Judul-judul yang diberikan
pada setiap bagian cerita sangatlah unik. Mampu menggungah rasa ingin tahu
kita, dan berkata “apasih isi ceritanya?.” Berawal dari judul yang menarik,
saya rasa ini keutamaan pertama yang dimiliki oleh buku ini.Meski tidak semua
judul menarik berisikan cerita yang menarik pula.Pada awal-awal bagian cerita,
dikemas secara menarik dengan pengalaman yang sangat menarik juga.Saya pribadi
merasa seolah-olah berada di dalam cerita tersebut. Karena cerita ini dibuat
dari pengalaman mereka masing-masing, jadi bagi saya yang membacanya, tidak
hanya sekadar cerita pengalaman saja, namun juga di sana tersirat ilmu-ilmu
tentang jurnalisme yang ada di buku Sembilan
Elemen Jurnalisme karya Bill Kovach dan Tom Rosenstiel, seperti kewajiban
pertama seorangjurnalis adalah kebenaran. Dalam buku Jurnalis, Jurnalisme, dan Saya (JJS) ini menceritakan tentang
elemen-elemen jurnalisme itu sendiri melalui pengalaman-pengalaman para
penulisnya.
Banyak hal lain yang belum
kita ketahui kebenarannya, namun bisa kita ketahui dari buku JJS ini. Saya
masih ingat dengan cerita Adi Marsiela yang bertahan dengan statusnya sebagai
wartawan koresponden.Ternyata wartawan koresponden dianggap sebelah mata oleh
media tempat mereka bekerja. Perlakuan tidak adil pun mereka dapatkan, seperti
pemberian upah yang menurut saya tidak sepadan dengan apa yang mereka hasilkan.

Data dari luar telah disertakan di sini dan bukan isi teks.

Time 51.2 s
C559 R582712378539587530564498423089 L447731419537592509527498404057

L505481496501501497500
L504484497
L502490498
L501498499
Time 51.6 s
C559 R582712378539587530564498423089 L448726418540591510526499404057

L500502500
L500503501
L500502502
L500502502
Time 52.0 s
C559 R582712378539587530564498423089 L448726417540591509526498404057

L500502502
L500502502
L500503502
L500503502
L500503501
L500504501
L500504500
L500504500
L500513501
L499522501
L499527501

Karena masalah itu, banyak wartawan yang “menitip berita” ke temannya, dan
melakukan pengkloningan berita agar berita yang mereka peroleh semakin banyak.

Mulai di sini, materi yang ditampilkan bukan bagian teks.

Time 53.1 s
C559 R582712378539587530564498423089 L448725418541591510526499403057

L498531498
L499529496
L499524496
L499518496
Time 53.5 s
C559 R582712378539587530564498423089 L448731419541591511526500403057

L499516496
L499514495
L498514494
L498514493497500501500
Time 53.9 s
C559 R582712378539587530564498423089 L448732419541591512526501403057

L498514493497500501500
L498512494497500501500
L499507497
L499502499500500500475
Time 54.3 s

Dengan banyaknya berita yang mereka peroleh, maka pundi-pundi di kantong mereka
pun akan semakin bertambah.
Di buku JJS ini tidak
semua penulisnya berprofesi sebagai wartawan, ada pua yang tadinya pemain, dan
sekarang menjadi wasit. Menurut pengakuan dari penulis sendiri, media massa
elektronik sekarang lebih mengutamakan rating
padahal seharusnya mereka memenuhi hak konstitusional warga negara untuk
memperoleh informasi. Buruknya media massa di Indonesia juga banyak diungkapkan
di buku ini. Di mana surat kabar tidak dapat lagi mengandalkan sirkulasi maupun
loyalitas pembaca, melainkan bergantung pada iklan. Dalam buku Jurnalistik Teori dan Praktik, pada Bab
5 mengenai Kendala Menghimpun Berita. Ada beberapa kendala yang akan didapatkan
oleh seorang wartawan, salah satunya kendala internal. Kendala internal ini
hampir terjadi di semua media massa di Indonesia. Kapitalisme menjadi dasar
dari kendala ini. Untuk mengoperasikan suatu bisnis diperlukan uang, dan
orang-orang yang menguasai suatu uang memiliki kepentingan yang sama juga.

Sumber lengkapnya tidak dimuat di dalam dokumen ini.